Breyer's ruling is a rebuke to the Department of Homeland Security, which proposed the regulation, and the White House, which has accomplished nothing on the immigration front since legislation went belly up this Spring. In his decision, Breyer found that the change would have "massive ramifications" for employers and that it was irresponsible to enforce such a change without first conducting a survey of cost and impact for small business. In an unusual alliance, labor groups including the AFL-CIO and business organizations like the United States Chamber of Commerce came together to file the lawsuit. The Chamber applauded yesterday's decision, and issued a statement today arguing that the "logical next step is for the federal government to enact comprehensive immigration reform. Attempts to regulate immigration on a piecemeal basis—whether by federal or state action—create a patchwork of inconsistent requirements that would have a negative effect on the US economy."

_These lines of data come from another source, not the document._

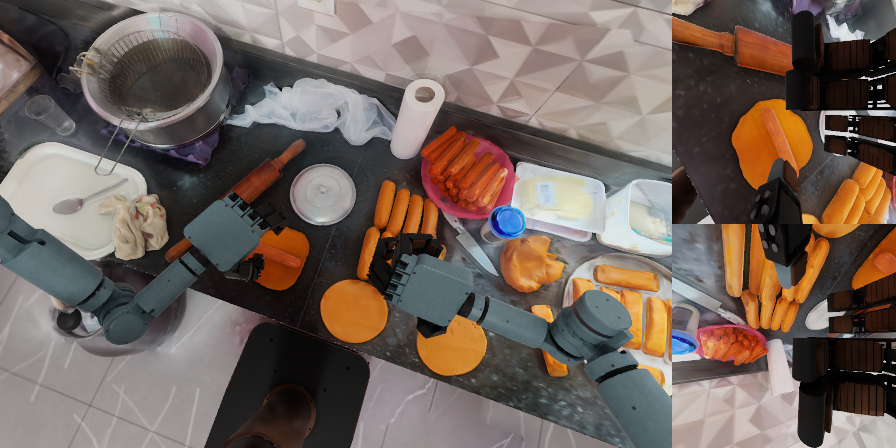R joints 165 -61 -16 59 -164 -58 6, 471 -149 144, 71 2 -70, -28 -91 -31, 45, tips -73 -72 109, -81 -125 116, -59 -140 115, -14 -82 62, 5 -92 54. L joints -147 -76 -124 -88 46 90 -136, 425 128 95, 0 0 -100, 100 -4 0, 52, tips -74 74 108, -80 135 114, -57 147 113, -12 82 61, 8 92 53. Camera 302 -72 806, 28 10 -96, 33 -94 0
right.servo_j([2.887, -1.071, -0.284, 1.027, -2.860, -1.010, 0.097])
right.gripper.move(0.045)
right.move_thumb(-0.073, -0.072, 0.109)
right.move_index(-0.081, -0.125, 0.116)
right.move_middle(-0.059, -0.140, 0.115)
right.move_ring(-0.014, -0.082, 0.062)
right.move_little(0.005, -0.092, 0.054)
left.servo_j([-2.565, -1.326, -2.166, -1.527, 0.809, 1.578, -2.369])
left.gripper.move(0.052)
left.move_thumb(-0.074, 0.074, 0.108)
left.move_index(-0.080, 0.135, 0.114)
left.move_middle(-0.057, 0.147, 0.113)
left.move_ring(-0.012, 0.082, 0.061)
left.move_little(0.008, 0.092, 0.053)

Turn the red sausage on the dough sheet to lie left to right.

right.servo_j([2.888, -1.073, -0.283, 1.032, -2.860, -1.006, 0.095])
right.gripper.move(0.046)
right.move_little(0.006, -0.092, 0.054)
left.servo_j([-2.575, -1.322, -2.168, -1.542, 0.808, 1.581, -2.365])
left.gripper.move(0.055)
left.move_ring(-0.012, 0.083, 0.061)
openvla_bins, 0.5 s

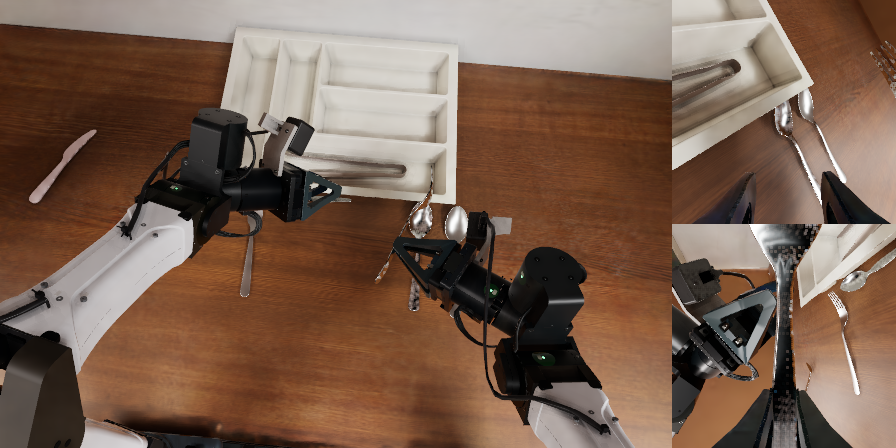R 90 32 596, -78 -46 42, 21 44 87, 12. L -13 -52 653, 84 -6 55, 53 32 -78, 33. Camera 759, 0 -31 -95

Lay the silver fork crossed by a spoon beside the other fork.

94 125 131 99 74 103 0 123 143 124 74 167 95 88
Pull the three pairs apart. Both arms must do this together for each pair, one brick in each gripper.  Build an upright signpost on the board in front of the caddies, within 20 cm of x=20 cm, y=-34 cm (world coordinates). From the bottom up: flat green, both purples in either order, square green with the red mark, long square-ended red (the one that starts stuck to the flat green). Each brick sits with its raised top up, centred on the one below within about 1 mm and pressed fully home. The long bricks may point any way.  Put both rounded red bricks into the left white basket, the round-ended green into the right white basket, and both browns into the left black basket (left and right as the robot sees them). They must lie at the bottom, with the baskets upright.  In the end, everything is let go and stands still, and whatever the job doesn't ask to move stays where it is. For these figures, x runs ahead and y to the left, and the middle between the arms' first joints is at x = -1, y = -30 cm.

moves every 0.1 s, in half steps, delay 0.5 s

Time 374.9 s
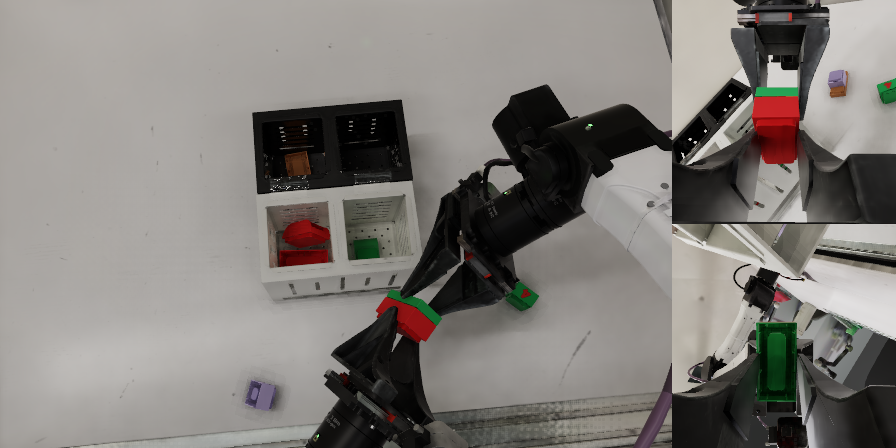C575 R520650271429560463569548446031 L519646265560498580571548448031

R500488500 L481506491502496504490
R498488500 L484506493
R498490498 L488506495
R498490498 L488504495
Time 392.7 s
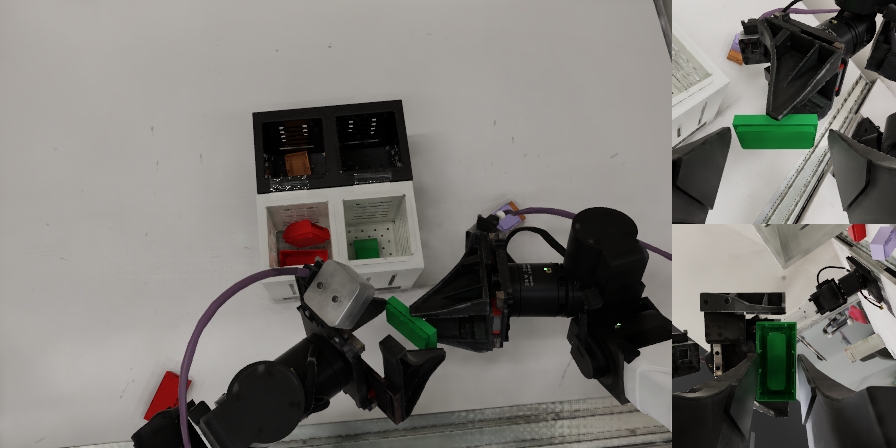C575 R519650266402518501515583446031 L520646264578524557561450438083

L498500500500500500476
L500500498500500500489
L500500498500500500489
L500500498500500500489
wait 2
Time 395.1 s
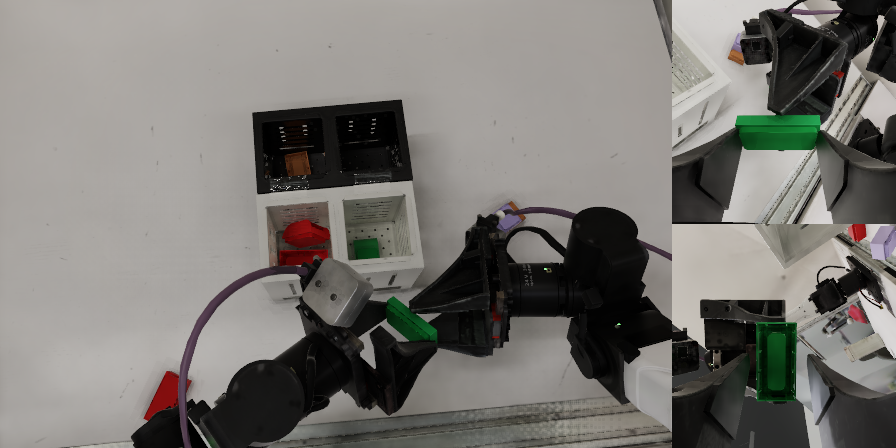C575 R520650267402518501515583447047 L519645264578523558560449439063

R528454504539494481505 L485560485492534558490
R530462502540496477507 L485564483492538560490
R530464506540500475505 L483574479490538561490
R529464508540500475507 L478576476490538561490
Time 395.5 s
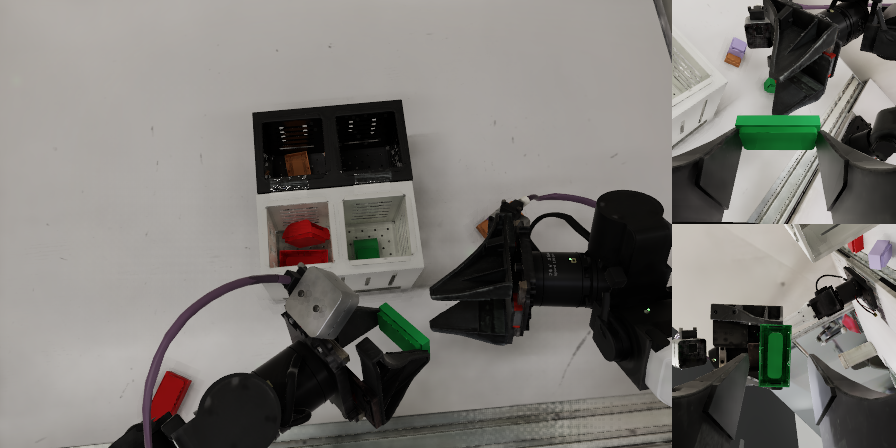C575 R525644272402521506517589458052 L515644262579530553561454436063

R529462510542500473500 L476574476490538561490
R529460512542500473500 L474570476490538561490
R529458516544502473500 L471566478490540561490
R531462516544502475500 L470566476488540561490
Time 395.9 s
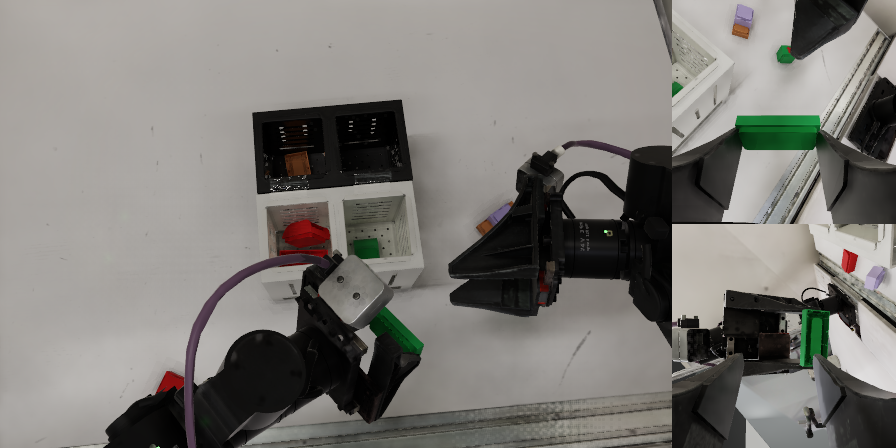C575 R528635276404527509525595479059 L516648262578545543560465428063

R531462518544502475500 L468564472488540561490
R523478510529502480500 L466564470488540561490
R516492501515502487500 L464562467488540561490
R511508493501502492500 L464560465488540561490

Although Breyer's injunction is preliminary—the court may not reach a final decision on the case for many months—yesterday's decision made clear that Breyer is skeptical of the government's argument that the rule would impose no "new or additional costs" on employers. In a September 18 letter, the Office of Advocacy of the Small Business Administration, which is independent from the SBA, also raised this concern, arguing that the government had not done its necessary analysis on the impact on small business before announcing the new regulation. The SBA, which supported the rule, did not respond to calls.

As an employer what do you think of the no-match rule? What kind of legislation would you propose to deal with illegal immigration? Which presidential candidates do you think are best equipped to deal with these issues?